What aspects of your new job are you most excited about?

The position of Community Education Coordinator is new and I am excited to be part of the growth that is taking place at the BJE.  I am looking forward to working with such a diverse range of people in the community and am thrilled to be involved with such an amazing array of programs from teaching to Yiddish literature, social action to involvement with the Ethiopian Jewish community. 

What qualities do you have that you will be bringing to the Bureau?

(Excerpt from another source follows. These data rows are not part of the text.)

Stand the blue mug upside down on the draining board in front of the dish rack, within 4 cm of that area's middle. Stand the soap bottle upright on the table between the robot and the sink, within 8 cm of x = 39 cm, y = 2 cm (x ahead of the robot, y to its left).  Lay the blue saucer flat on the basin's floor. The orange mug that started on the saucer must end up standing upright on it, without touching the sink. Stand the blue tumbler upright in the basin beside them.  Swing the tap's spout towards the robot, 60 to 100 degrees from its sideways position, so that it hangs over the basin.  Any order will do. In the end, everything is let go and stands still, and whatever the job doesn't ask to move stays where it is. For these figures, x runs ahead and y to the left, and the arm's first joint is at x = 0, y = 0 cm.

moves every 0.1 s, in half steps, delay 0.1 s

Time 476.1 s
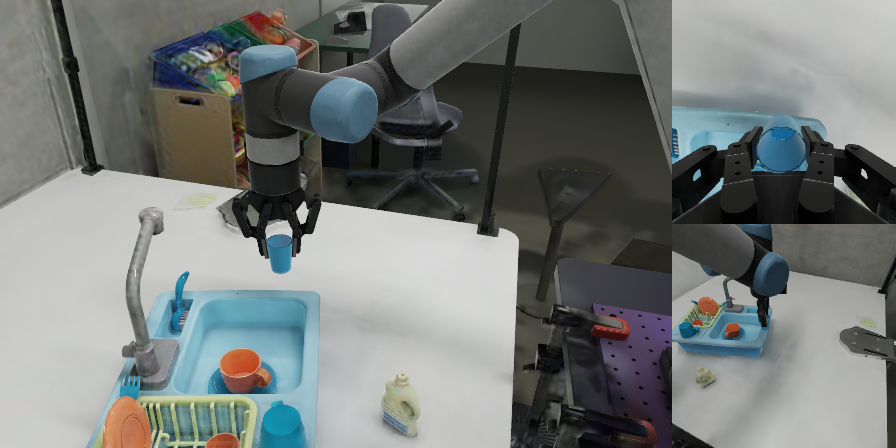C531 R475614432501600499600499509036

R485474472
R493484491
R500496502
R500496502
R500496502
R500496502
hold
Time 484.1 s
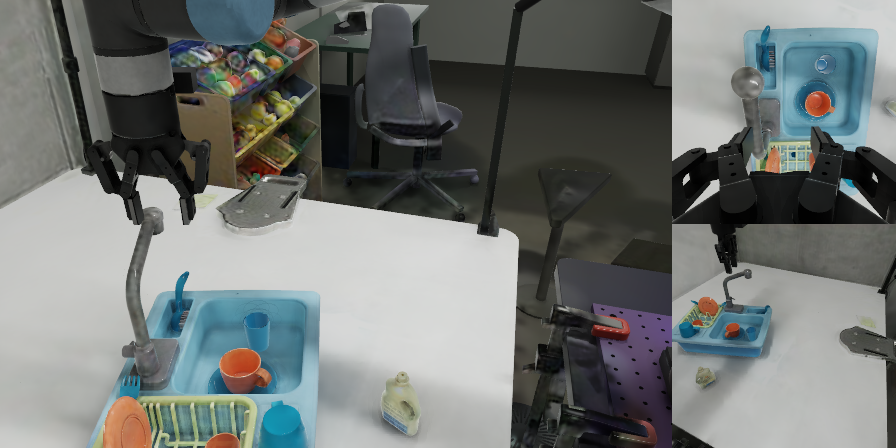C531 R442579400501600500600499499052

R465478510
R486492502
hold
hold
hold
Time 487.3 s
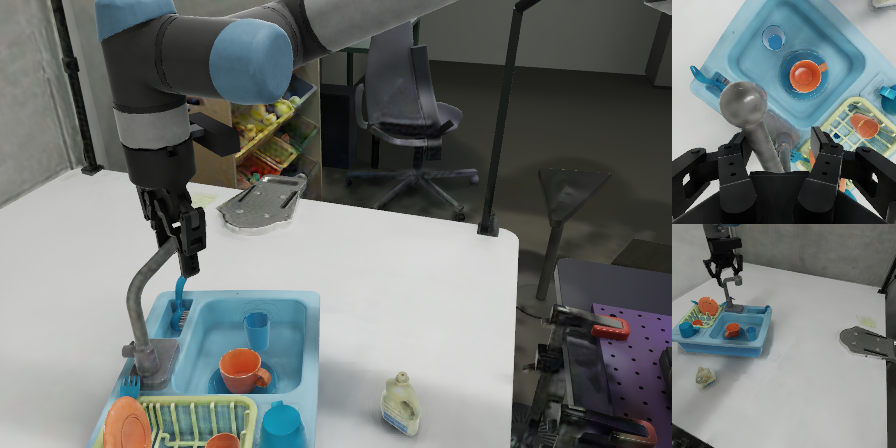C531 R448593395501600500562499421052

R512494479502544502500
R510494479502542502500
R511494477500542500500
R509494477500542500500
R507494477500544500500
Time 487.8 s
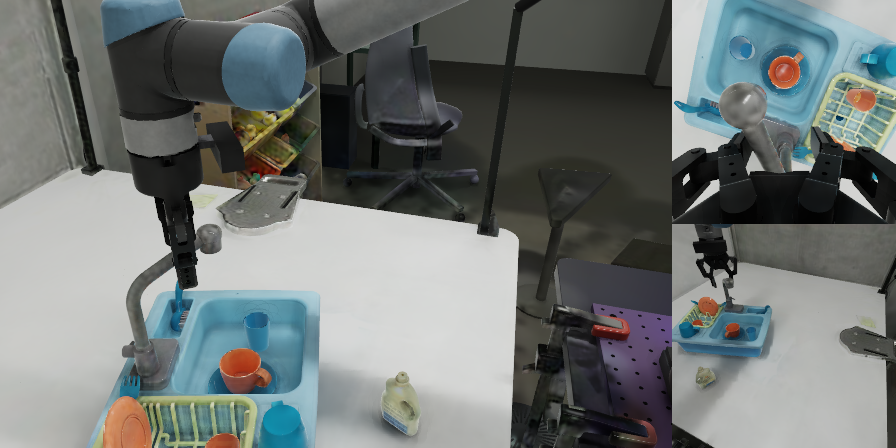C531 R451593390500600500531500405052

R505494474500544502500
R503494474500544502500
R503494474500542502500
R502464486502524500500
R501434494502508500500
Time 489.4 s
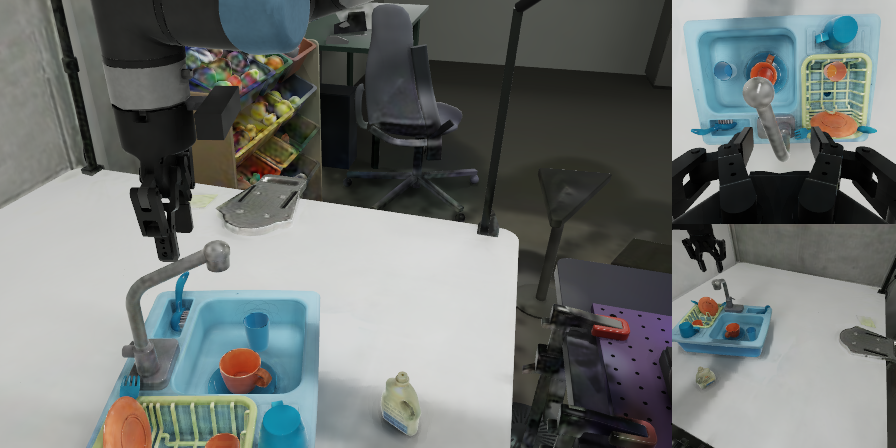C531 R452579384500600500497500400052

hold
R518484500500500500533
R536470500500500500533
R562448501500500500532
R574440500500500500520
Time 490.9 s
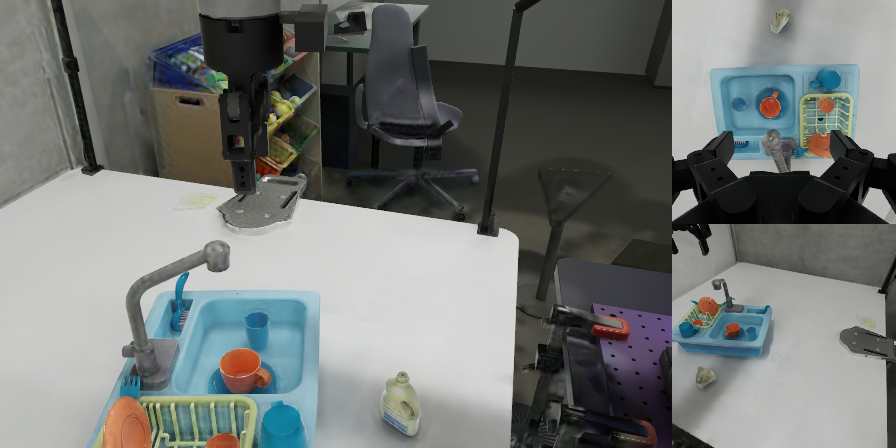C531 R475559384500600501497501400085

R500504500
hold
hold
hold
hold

As an educator, activist, and musician, I offer my love and passion for our people, my enthusiasm for community work, my desire to connect with others and help them connect, and my conviction towards social action and the pursuit of justice. I am creative and open-minded, and excited about unleashing the possibilities for reaching out to the Jewish community.  I bring a unique perspective to the field and to the Bureau, having had an atypical journey into Jewish education. Although I did not attend camp growing up or Jewish schools, youth group, or belong to a synagogue, I reconnected with the Jewish community as a young adult and uncovered a deep love for the Jewish people, a love that I found I could carry with me into a career.          

What experience do you have that you will be bringing to the Bureau?

I hold a Masters degree in Jewish education from Hebrew Union College-Jewish Institute of Religion in Los Angeles, and have a diverse range of experience in the field.  I have volunteered with immigration centers in Israel, working with Ethiopian Jews as well as with Jews in the Ukraine, primarily in Crimea.  I am an alumna of AVODAH: The Jewish Service Corps, a program that “integrates work for social change, Jewish learning and community building,” and have assisted in the development of curricula for the American Jewish Archives.  I have also taught in both religious school and day school settings, grades three through eight, as well as supervised and mentored teens and college students, and have spent the last three summers working as an administrator for DeLeT (Day School Leadership through Teaching) a 13-month fellowship program at Brandeis University on the East Coast and Hebrew Union College Jewish - Institute of Religion in Los Angeles on the West Coast, designed to increase the number of professional teacher leaders who are prepared to teach and support Jewish families in the growing number of Jewish day schools in America.    

What would you like the BJE community to know about you?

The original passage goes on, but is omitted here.